Mid-week marked the first deployed iteration of guadalupe. If development on that goes the way we want it, expect private alpha invites to become available also in August.

End of the week we spent a bunch of time doing a submission to SxSWi to talk about the Heist Model. It’s an edgy philosophy and a fun way of working, which we look forward to expound in Austin accompanied by friends, margaritas and BBQ.

Friday there was Ball Invasion (with friends):
Ball Invasion with Alex and Peter

After which I managed to get stuck with a car and drive it up North to the Appsterdam HQ for the iOS Devcamp that was in progress.

iOS devcamp

The weekend was marked by rainy misery and a short piece of writing about open data becoming a normal practice of Amsterdam City-Center.

Why write about games?

Some of my own misgivings about whether to write about games and related phenomena or not are reflected in the critique of game criticism at Lost Garden.

I have done some effort to try to raise discourse about games in such publications as Bashers, nrc.next and VN with mixed results and many frustrations.
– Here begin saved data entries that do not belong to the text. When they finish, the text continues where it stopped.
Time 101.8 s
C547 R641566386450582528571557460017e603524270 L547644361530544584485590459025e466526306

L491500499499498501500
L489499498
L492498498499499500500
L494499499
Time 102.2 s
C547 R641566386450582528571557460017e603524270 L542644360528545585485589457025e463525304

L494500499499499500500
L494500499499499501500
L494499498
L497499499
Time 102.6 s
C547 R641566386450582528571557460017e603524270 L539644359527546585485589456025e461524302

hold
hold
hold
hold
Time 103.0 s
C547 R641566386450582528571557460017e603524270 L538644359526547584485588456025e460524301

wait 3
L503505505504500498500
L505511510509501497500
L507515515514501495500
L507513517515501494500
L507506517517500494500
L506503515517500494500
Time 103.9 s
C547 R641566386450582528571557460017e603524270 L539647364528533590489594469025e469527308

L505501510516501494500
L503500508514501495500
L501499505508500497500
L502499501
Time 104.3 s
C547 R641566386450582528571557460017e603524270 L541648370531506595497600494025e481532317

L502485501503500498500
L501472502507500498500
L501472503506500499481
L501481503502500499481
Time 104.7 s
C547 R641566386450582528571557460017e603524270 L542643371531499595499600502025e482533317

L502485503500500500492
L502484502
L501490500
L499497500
I have a (multi-media focused) computer science degree, I develop games at Hubbub, I have played games on and off for the past 20 years, I am a self-taught designer practicing interaction design and product management and I dabble in media philosophy/theory. In short I think I may be somewhat qualified to write about the subject.

This is also what Dan says:

We need writers who are more deeply educated in the art, craft and science of games.
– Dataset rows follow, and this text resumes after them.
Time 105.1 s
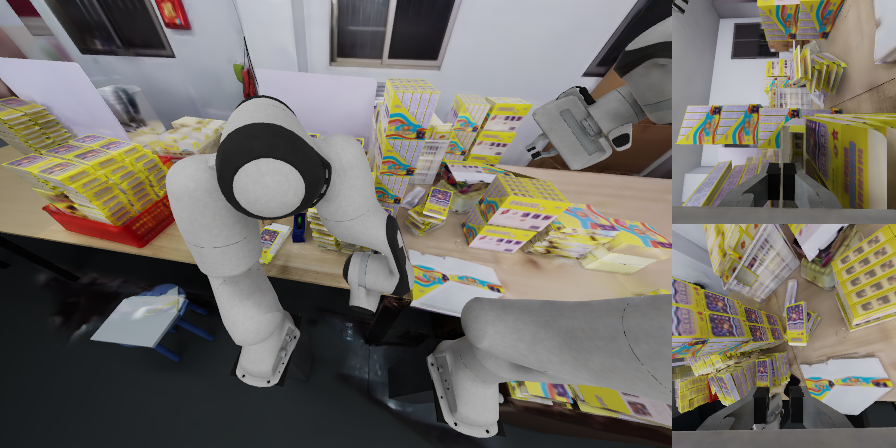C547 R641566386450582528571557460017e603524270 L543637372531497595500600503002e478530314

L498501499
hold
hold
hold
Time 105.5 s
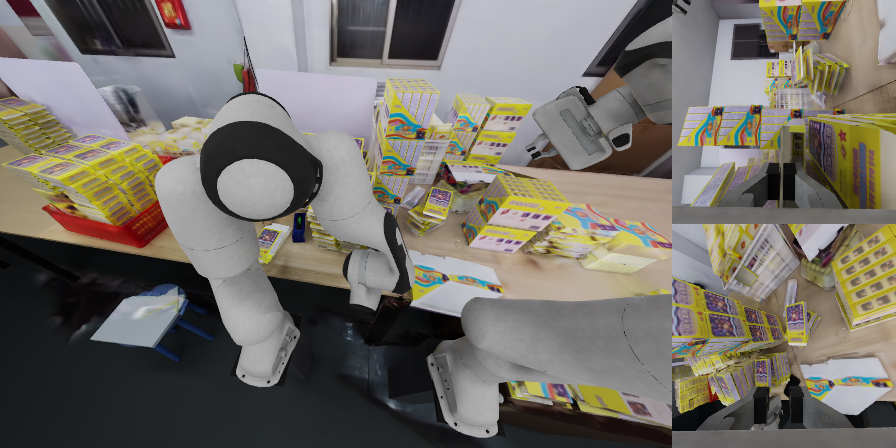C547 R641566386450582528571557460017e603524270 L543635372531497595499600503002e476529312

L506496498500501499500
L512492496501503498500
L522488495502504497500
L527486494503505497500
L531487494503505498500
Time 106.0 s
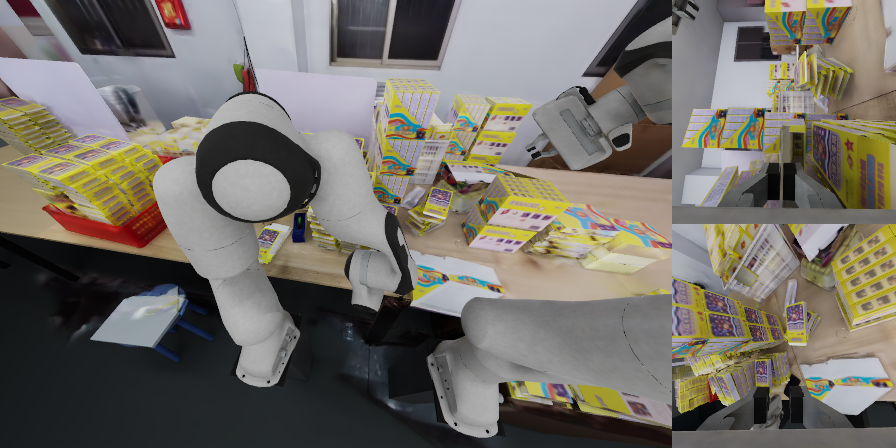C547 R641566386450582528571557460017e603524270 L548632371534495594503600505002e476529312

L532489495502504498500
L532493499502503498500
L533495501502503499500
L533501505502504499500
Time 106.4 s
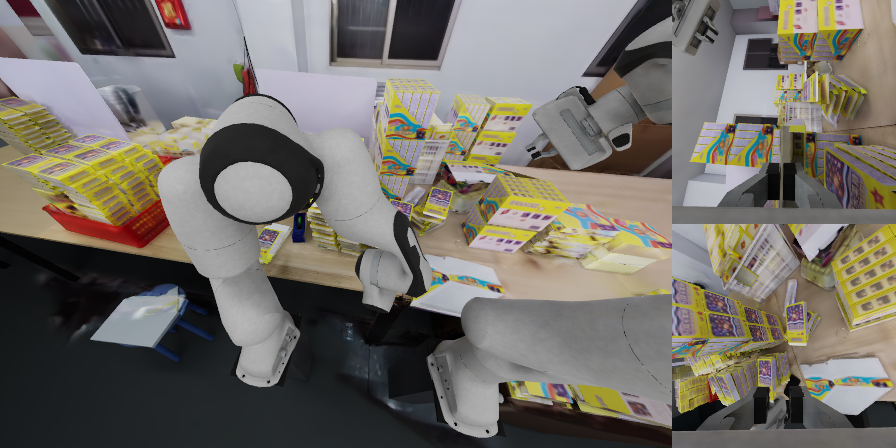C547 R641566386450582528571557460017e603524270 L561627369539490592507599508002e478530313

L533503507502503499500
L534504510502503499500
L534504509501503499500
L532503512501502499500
I also think I have something to say about the relationship between reality and games, how games should draw more from reality (not the other way around), about the potential of games to become a more potent expressive medium than anything we have ever seen before and about society’s role to welcome and channel this development correctly.

Quoting Dan again:

Goal: Advance the art and science of games. Simply looking at what exists is not enough. Instead, we leverage what exists in order to to ask what is next and create the conceptual language and tools that get us there.

Dilemmas

My biggest dilemma in pursuing writing is that my time is limited and I may want to spend most of that time making games not writing about them. There is a large class of people (writers, journalists, academics) whose work actually is just writing but most of them have no experience with the craft which Dan identifies as a weakness. Whether it is because that lack of experience or because of the lowest common denominator approach dominant in Dutch publishing, most writing on games in the Netherlands makes me cringe.
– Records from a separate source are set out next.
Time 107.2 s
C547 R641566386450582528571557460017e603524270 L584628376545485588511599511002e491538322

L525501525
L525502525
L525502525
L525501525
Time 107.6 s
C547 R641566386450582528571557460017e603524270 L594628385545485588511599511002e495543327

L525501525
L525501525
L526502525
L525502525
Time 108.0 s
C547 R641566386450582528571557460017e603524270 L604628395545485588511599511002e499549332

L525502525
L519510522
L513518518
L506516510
My second dilemma is that any writing for a major periodical needs to dumb the content down to a level that it kills the possibility for any meaningful discourse. Some publications welcome pieces full of expletives to appeal to a younger audience, others reduce any thought to a sound byte to cater to the shortest of attention spans.

Another dilemma is that writing properly such that I myself would like to read it and doing the necessary contextual research for a piece takes an inordinate amount of time. Time (days upon days really) I could spend developing a game that has more substance, relevance and value than a piece of writing that will be in the litter the next day.

And finally there is the dilemma what kind of medium has the largest impact, whether to write in Dutch or English, to aim for print or online or forego writing for other ways of making a point such as debates and presentations.

Way forward

I talked about this with friends in media and publishing on and off to see whether writing has benefits that make it worth the effort. Everybody agrees that writing in and of itself is definitely not worth it, but reaching a wider audience can have benefits that make it worthwhile.

I am going to keep at it because that is the responsibility of an engaged developer: making sure that any work you produce falls upon fertile soil and that your future work is appreciated not only on its merits but also on its and your contributions to the wider discourse.

Now remains the task of seeing what it is I should write about first and where it will have the largest punch. Your suggestions welcome.